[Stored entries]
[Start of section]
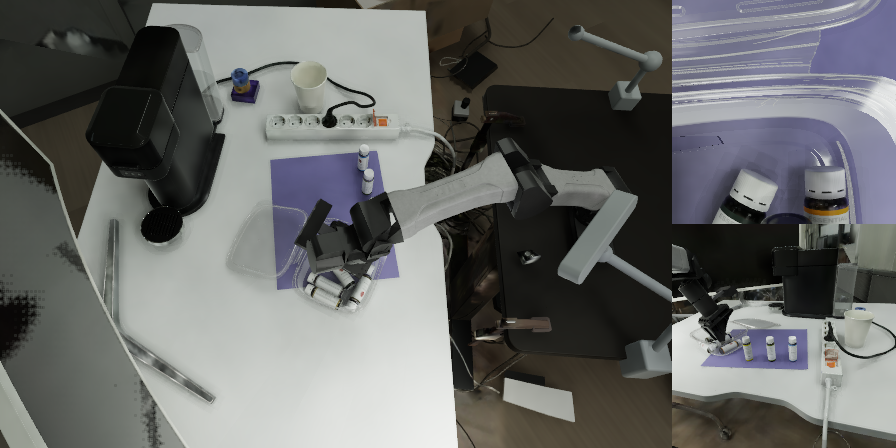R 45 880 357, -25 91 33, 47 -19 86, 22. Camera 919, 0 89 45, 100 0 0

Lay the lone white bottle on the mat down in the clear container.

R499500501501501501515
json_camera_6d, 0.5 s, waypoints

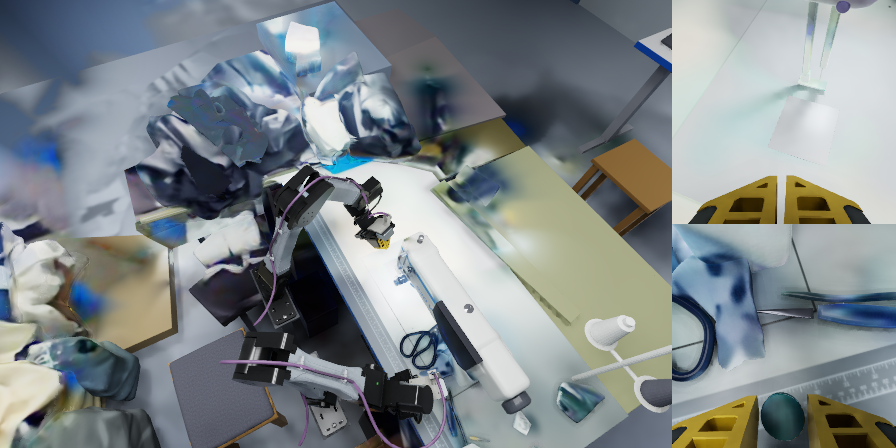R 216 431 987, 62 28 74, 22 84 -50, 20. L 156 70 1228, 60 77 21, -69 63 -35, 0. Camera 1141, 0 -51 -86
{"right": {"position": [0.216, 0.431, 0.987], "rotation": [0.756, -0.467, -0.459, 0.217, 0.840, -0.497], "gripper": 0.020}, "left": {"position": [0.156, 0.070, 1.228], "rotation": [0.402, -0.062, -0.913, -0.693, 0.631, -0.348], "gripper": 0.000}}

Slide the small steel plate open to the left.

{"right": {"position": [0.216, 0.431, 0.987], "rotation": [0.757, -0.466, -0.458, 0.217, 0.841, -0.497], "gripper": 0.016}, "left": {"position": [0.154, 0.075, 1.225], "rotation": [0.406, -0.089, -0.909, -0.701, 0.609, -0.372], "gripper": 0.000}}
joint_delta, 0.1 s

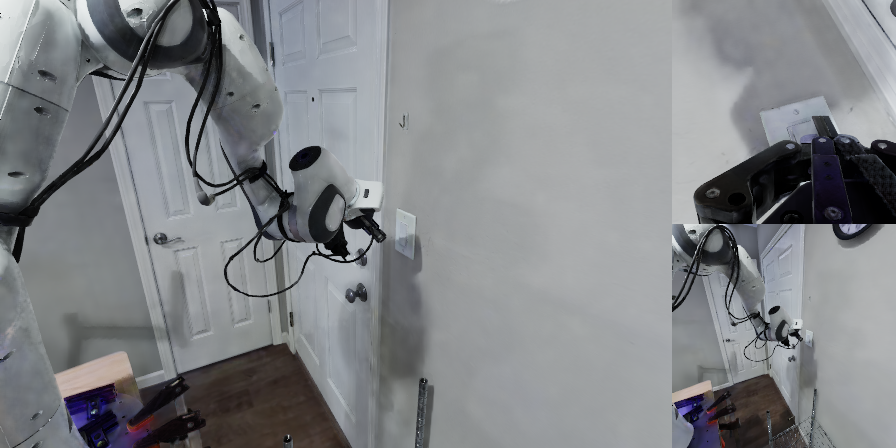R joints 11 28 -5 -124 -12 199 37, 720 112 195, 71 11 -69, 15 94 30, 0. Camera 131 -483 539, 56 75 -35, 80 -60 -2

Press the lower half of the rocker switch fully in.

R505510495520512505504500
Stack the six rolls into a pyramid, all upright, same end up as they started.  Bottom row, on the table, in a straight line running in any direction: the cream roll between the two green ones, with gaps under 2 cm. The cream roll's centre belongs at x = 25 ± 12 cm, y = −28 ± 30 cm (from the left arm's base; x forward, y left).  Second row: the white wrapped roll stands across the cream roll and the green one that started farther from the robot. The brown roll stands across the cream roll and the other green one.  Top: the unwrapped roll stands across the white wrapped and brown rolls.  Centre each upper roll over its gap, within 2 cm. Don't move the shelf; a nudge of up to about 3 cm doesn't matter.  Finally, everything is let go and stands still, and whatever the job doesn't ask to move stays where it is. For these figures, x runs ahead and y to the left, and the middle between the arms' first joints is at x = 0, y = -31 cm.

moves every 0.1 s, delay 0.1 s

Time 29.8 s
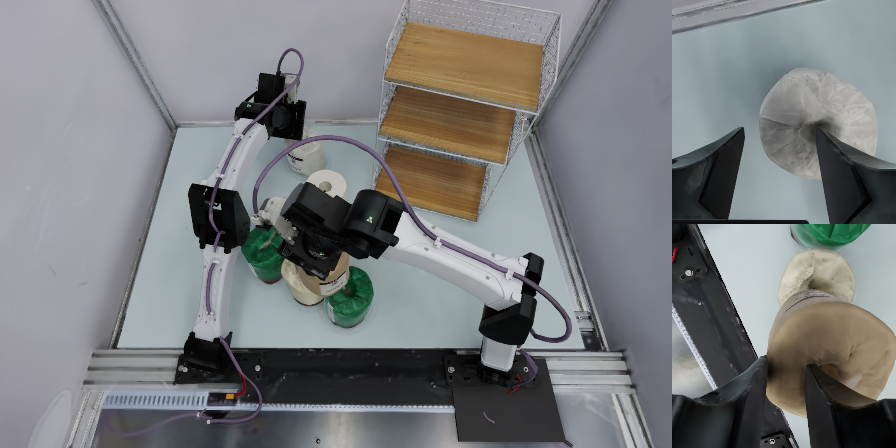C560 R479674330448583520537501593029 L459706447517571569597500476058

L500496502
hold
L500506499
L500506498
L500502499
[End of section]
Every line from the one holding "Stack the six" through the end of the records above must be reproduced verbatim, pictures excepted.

Stack the six rolls into a pyramid, all upright, same end up as they started.  Bottom row, on the table, in a straight line running in any direction: the cream roll between the two green ones, with gaps under 2 cm. The cream roll's centre belongs at x = 25 ± 12 cm, y = −28 ± 30 cm (from the left arm's base; x forward, y left).  Second row: the white wrapped roll stands across the cream roll and the green one that started farther from the robot. The brown roll stands across the cream roll and the other green one.  Top: the unwrapped roll stands across the white wrapped and brown rolls.  Centre each upper roll over its gap, within 2 cm. Don't move the shelf; a nudge of up to about 3 cm doesn't matter.  Finally, everything is let go and stands still, and whatever the job doesn't ask to move stays where it is. For these figures, x runs ahead and y to the left, and the middle between the arms' first joints is at x = 0, y = -31 cm.

moves every 0.1 s, delay 0.1 s

Time 29.8 s
C560 R479674330448583520537501593029 L459706447517571569597500476058

L500496502
hold
L500506499
L500506498
L500502499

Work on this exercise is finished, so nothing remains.